Writers: Michael Head and Lucinda Royden
Director: Coz Greenop
Is there anything left to say about the British gangster and any cliches and tropes left unexplored? Writers Michael Head and Lucinda Royden certainly thinks so with this new drama The Last Heist available for digital download. Its premise is potentially an interesting one but feels a little dry in this overly conventional 90-minute film about a reunion, grief and the oft-explored question of whether crime actually pays.
Shortly after the death of respected crime boss Mick, his son and a group of regular collaborators gather in a local bar to celebrate the man they all adored (or feared). Across the evening, the men share stories and memories of the good times they spent with Mick while reflecting on the last job they did together six months before after which they all went into hiding.
Head and Royden’s film directed by Coz Greenop is structurally novel if not narratively inventive, using a flashback style to take the audience back in time to a series of different encounters in order to paint a picture of East London life and the variously complicated connections between this group of men in a network based on loyalty and mutual connivance. But it becomes a little cliched as the arrival of each new member of the group then results in a new reflection on their departed leader and big local personality.
This memorial drink then also merges the story of the heist told piecemeal from the perspective of different characters and dealing with the consequences of their involvement. It creates a kid of episodic tension as the event unfolds in chapters, however some of the drama is eaten away by the mixture of scenes in the main bar as the team are reunited and the separate memories of Mick. It is unclear in The Last Heist just what the creative team wants the audience to take away or what the principal focus should be. This is a film that feels like it is treading water until it can get to the clever reveal.

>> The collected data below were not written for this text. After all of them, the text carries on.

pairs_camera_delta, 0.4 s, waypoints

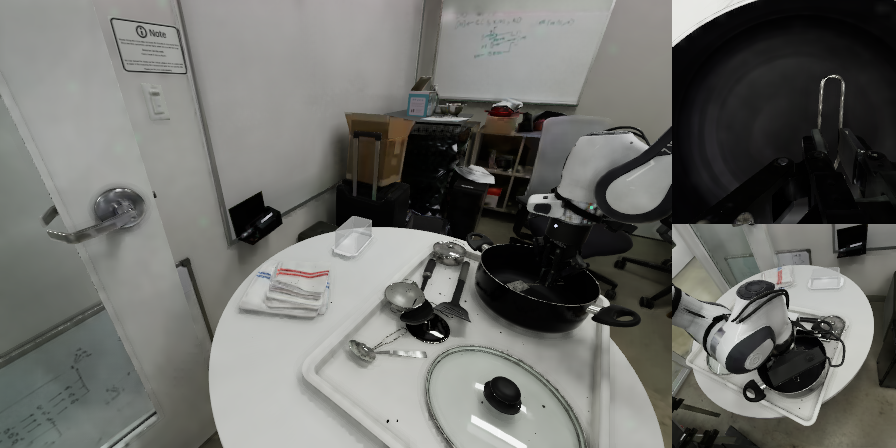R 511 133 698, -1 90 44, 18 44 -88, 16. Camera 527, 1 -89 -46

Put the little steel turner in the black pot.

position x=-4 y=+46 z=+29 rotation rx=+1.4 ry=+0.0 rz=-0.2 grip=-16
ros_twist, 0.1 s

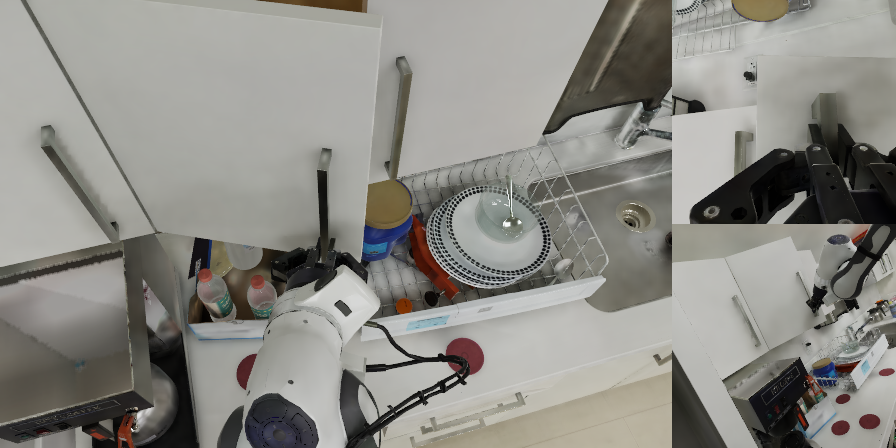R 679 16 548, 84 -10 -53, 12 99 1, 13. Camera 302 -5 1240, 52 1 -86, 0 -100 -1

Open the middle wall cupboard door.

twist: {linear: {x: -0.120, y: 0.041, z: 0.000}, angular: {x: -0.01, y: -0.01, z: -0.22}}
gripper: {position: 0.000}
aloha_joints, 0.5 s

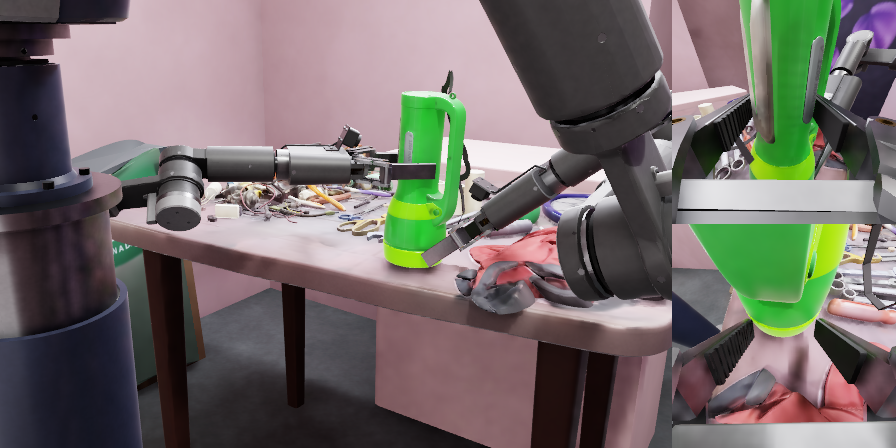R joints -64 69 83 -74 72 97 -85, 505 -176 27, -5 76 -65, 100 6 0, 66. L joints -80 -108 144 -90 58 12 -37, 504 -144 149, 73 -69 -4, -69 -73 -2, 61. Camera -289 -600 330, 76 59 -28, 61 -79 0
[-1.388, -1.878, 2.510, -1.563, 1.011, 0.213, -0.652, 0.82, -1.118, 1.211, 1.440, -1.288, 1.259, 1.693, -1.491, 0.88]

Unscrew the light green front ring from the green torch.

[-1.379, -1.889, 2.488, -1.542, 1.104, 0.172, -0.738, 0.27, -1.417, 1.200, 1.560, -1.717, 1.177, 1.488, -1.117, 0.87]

And when that comes, the audience has a moment of recognition, but it doesn’t feel like the effective dramatic culmination of everything we have seen. Head and Royden spend some time at the end of the film then applying that to each of the characters as part of their story arc resolution, yet the outcome is too similar and ultimately too repetitive to warrant the investment earlier in the film.
There are some solid performances here, particularly Perry Benson as one-time gang leader Mick seen only in other people’s recollections and from Terry Stone who has also seemingly spent his career in these kinds of film playing exactly this kind of role. The rest of the cast include an underused Sam Gittins as the youngster in the gang and Michael Head as Mick’s son who put the heist together. There is only one female voice of any significance though and the actor is given very little to do except pour drinks and look knowing.
The Last Heist feels like a film from another era, in more ways than one and while this criminal gang start to feel the time is running out, so too does this formulaic genre. Head and Royden try to give it some life with a slightly different structure, but this is one criminal enterprise that doesn’t pay off.
The Last Heist will be in UK Cinemas from 4th November & Digital Download from 14th November.